Jaji, małe andyjskie miasteczko położne około 40 kilometrów od Meridy jest dobrym celem jednodniowej wycieczki. Lokalny autobus jedzie po górskich drogach prawie 2h, ale widoki przez cały czas podróży są rewelacyjne. Nieprzypadkowo, Andy w mojej ocenie, to obok Kaukazu najbardziej malownicze góry na świecie.
Samo Jaji jest typowym przykładem andyjskiego, kolonialnego miasta (a w zasadzie miasteczka) – główny plac, na nim kościółek, białe domy z niebieskimi okiennicami. W czasach hiszpańskich Andy prawie nie były zamieszkane – stąd też i taka wielkość miasta. Jaji zostało starannie odnowione w latach osiemdziesiątych i jest naprawdę śliczne – tyle, że same oglądanie go może zająć maksimum 30 minut.
Decydujemy się więc na małą wycieczką po okolicy – aby zobaczyć pobliskie wioski i górki. Spacer (trudno to nazwać to inaczej) jest mało męczący i daje możliwość podziwiania andyjskiej przyrody – dziwnych drzew, kwiatów, motyli. Wioski są zamożne i nawet uporządkowane – widać wszędzie gospodarską rękę. Andinos to najbardziej poukładani i pracowicie mieszkańcy Wenezueli a ich farmy dostarczają mięsa i nabiału mieszkańcom całego kraju. Nie specjalnie za to mieszkańcy gór kochają Hugo Chaveza – prowincje andyjskie to twierdza opozycji nie akceptującej socjalistycznych pomysłów Wodza.
W następnym dniu powtarzamy schemat wycieczki – tym razem jedziemy w dokładnie odwrotną stronę, wysiadamy w małym miasteczku i idziemy przejść się po okolicy. Jesteśmy u bram El Parque Nacional Sierra Nevada, największego parku narodowego wenezuelskich Andów. Tu przyroda jest jeszcze wspanialsza – w tej części Andów dominują lasy mgłowe, gęste, pełne epifitów, lian i wielkich paproci. To też kraina w której spotkać można, endemiczne gatunki ptaków i ssaków – niestety jak zawsze ich dostrzeżenie w splątanym gąszczy jest prawie niemożliwe. Ludzi nie ma prawie żadnych – turyści przestraszyli się chyba wyborów i ryzyka zamieszek a Wenezuelczycy raczej nie należą do miłośników górskich wędrówek.

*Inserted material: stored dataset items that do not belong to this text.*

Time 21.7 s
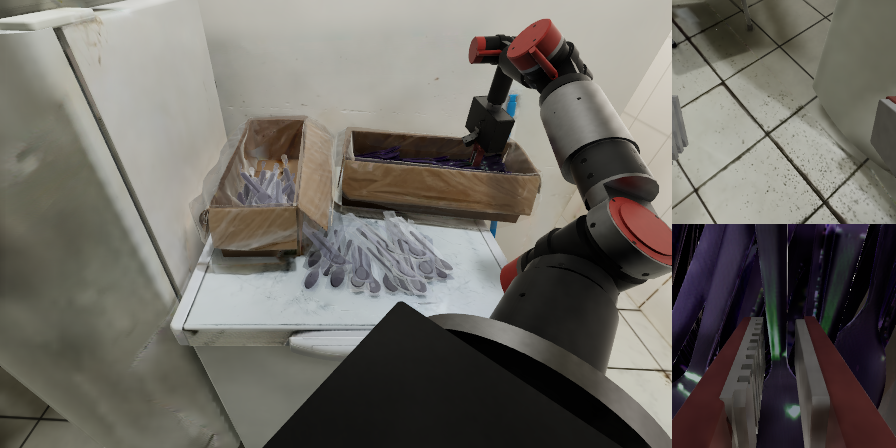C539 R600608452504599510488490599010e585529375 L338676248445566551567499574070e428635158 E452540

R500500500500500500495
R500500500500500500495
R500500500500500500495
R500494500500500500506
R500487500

Wiedzeni informacjami z przodownika i szczerymi zachętami naszych przyjaciół (którzy byli w Wenezueli kilka tygodni przed nami) poszukujemy gorących źródeł. Powstało tam rzekomo coś w rodzaju spa na wolnym powietrzu – baseny z gorącą wodą dające możliwość relaksu strudzonym podróżnikom.